Joel's funeral is held in a cathedral almost immediately after his death. Audrey's sister and brother-in-law accompany Jean to the ceremony. They are struck by the wide variety of mourners in the crowd. Audrey delivers a eulogy from the pulpit. She speaks of Joel as a principled defender of civil rights and social progress. To everyone's surprise, she unexpectedly calls Berenice to join her from among the crowd of mourners, along with Berenice's son Jamil. Audrey declares that Berenice and Jamil are a testament to Joel's commitment to collective tribal child-rearing and expanded families, and that she sees them as family too. She also announces a new scholarship for progressive causes in Joel's name. After the funeral, Jean approaches Audrey in shock, but Audrey rebuffs her questions. Jean realizes that Audrey gone back to coldly hiding her feelings to safeguard Joel's legacy as a man of principle.

Lenny attends the funeral reception with Tanya, apparently having relapsed. Rosa tells her mother of her plans to go to Jerusalem, and to study the Torah at a yeshiva. Mike looks for Karla, but cannot find her at the reception. Across town, Karla boards a subway and texts Khaled to let him know she will join him soon.

== Reviews ==
The Believers was published to almost unanimously positive reviews. It has been called a "cruelly clever new novel", "an observant and unsentimental family drama that pits rationalism against faith", "at heart an American novel: a larger, more considered, layered and utterly assured study of a family driven by political passion whose personal lives refuse to comply with prescribed ideology". Critics agree that it defies comparison with Notes on a Scandal and that it is rich in character development.

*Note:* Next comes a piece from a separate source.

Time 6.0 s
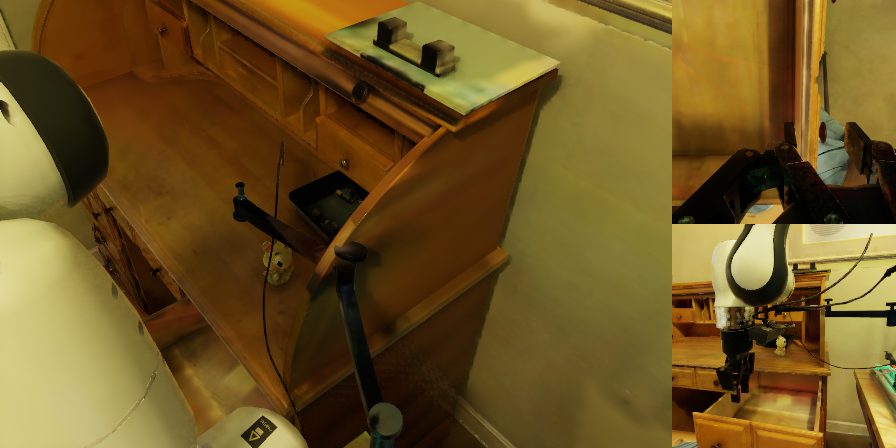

Reviewers and critics have suggested that Heller has a "penchant for unlikeable characters" which may be seen as interesting or annoying. Heller has retorted by stating that

it begins to seem like it's an issue with the books I write. [...] Quite often people say, "Ooh, what a monstrous character", and "Who is there to like in this book?" And I suppose my answer is twofold: one is that I don't think Audrey is monstrous through and through—I think she's funny, or certainly meant to be funny. And then there are all sorts of extenuating factors. I read a review the other day that said, "Joel is the one charming character in the book, and we're left with this pain in the neck." And in one sense that exactly expresses what she's had to deal with all her life, being the less desirable companion to this charming, charismatic, fabulous man, who is also this gigantic egotist. It's quite hard work living with that kind of star. [...] It's amazing how often, both giving readings in book shops or reading reviews on Amazon, or even reading supposedly sophisticated criticism, that charge arises: "You've written somebody that I don't like." And you want to say, well, how do you feel about Iago? I take umbrage at all that. [...] I very strongly feel that the job of fiction is not to write admirable figures, but to imagine one's way into all sorts of people, often people who ostensibly at least are deeply unlikeable or unpleasant. The question is not whether you like them but whether you understand them.

Lionel Shriver notes that the character of Joel Litvinoff may be modelled on William Kunstler.